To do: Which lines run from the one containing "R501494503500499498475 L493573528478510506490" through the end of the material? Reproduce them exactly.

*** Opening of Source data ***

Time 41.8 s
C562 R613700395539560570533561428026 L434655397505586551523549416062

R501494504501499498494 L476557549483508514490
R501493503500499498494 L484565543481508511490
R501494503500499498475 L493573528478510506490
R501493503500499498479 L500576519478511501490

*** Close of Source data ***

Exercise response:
R501494503500499498475 L493573528478510506490
R501493503500499498479 L500576519478511501490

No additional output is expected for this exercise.